Social media users find humour in Delhi’s waterlogged streets

NEW DELHI: As early morning rains brought the national capital to its knees on Friday, the city found itself flooded, both with water and memes on social media.
The annual occurrence of the flooding of the Minto Bridge, as well as waterlogging in different parts of the city, attracted sarcastic comments and memes from netizens after Delhi received heavy rainfall with the onset of monsoon.
As the video of a car submerged in water under the bridge on Minto Road surfaced on social media, some compared the floating car to an “annual vehicular sacrifice”, others said it was the “only barometer” to confirm the monsoon’s arrival.
“People of Delhi observe annual vehicular sacrifice at Minto Bridge as part of ancient tradition officially announcing the arrival of monsoon rains in the capital,” Kabir Taneja, an X user, wrote on the microblogging platform.
Businessman Suhel Seth said, “For all those criticising the Minto Road Bridge flooding: remember only when it gets flooded do we know the monsoons are upon us. It’s the only barometer we have so stop the criticism please.

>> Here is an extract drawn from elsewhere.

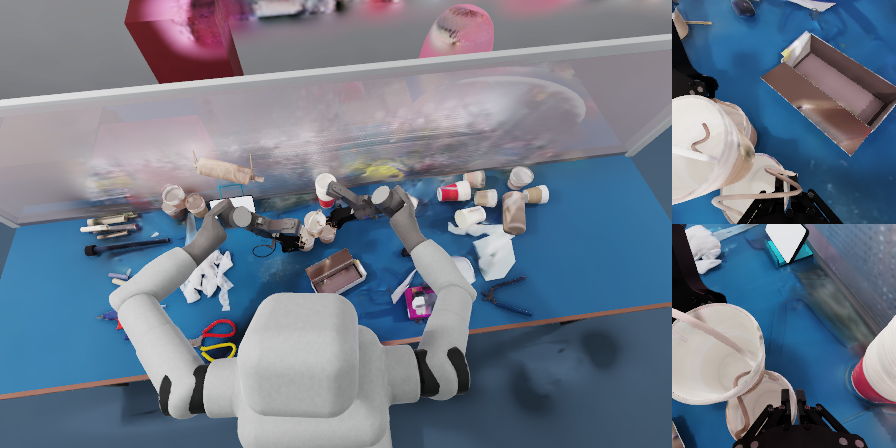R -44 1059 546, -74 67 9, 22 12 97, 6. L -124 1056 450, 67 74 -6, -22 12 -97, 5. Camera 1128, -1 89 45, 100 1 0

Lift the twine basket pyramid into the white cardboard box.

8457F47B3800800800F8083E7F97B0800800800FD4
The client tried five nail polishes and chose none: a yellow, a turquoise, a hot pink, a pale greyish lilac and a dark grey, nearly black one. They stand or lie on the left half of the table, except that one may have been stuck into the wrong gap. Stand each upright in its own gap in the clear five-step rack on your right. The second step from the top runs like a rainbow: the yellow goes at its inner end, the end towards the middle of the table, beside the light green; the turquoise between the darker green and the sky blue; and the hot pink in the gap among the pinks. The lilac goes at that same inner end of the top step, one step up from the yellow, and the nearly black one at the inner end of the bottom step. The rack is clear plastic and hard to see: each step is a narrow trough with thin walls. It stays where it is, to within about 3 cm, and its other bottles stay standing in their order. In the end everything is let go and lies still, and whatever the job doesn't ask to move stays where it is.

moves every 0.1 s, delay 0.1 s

Am now waiting for the gondolas in Gurgaon.”
Another X user with the handle @ColdCigar wrote, “Minto Bridge ke neeche jab tak gaadi na fase tab tak baarish ko baarish mausam Vibhag bhi nahi maanta hai” (Even the weather department doesn’t consider it a proper rain until a car gets stuck under Minto Bridge), while one Birender Dhanoa suggested the Minto Bridge “needs its own live feed on YouTube” during the rains.
Minto Bridge, renamed Shivaji Bridge, was built in 1933 and connects Connaught Place to the Ajmeri Gate side of the New Delhi Railway Station.
Over the years, it has come to be known for being waterlogged after each spell of heavy rain, almost without fail.
Monsoon arrived in Delhi with a fury in the early hours of Friday as heavy rains, the highest in a single day of June in 88 years, brought the national capital to a standstill leaving streets flooded, traffic caught in chaos and flight operations suspended at Delhi airport’s Terminal-1 due to a canopy collapse.
Congress MP Shashi Tharoor also tried to find humour in the dire situation that he found himself in. Posting a video of a flooded road in front of his house in central Delhi, Tharoor said he woke up to find the entire home “under a foot of water”. “...Carpets and furniture, indeed anything on the ground, ruined. Apparently the storm water drains in the neighbourhood are all clogged,” the Thiruvananthapuram MP said.